Long-term Analysis of Vertically Resolved Cloud Observations at Ny-Ålesund (Svalbard) using Self-Supervised Deep Learning

Climate change is particularly evident in the Arctic, where warming between 1979 and 2021 was almost four times faster than the global average (Rantanen et al., 2022). However, this temperature increase is not uniform across the region. For example, the Svalbard archipelago, situated in the warmest part of the Arctic, has experienced the most significant warming (Dahlke and Maturilli, 2017).

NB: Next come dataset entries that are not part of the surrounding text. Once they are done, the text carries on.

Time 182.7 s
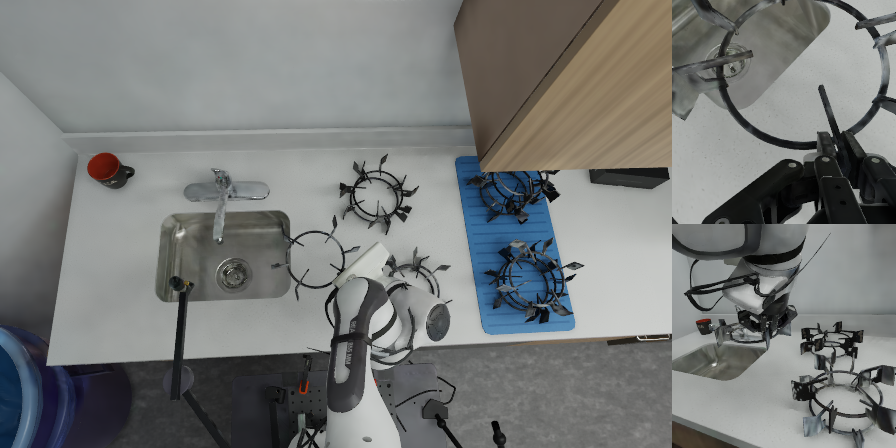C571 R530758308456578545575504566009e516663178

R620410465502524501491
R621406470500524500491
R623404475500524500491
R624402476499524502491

The role of clouds in the rapidly changing Arctic climate system, along with the underlying processes, remains a major area of investigation. While detailed cloud observations are crucial, there are few Arctic locations where continuous, high-resolution vertical cloud measurements are conducted. One such site is the German-French Arctic Research Base AWIPEV, located at the Ny-Ålesund Research Station in Svalbard. Since 2016, a 94 GHz cloud radar has been operational here as part of the Transregional Collaborative Research Centre TR172 on Arctic Amplification (AC)³ (http://www.ac3-tr.de; Wendisch et al., 2023). Combined with existing remote sensing tools such as ceilometers and microwave radiometers, this setup enables continuous monitoring of clouds with high temporal and vertical resolution. This presentation will showcase key findings from these multi-year cloud radar observations.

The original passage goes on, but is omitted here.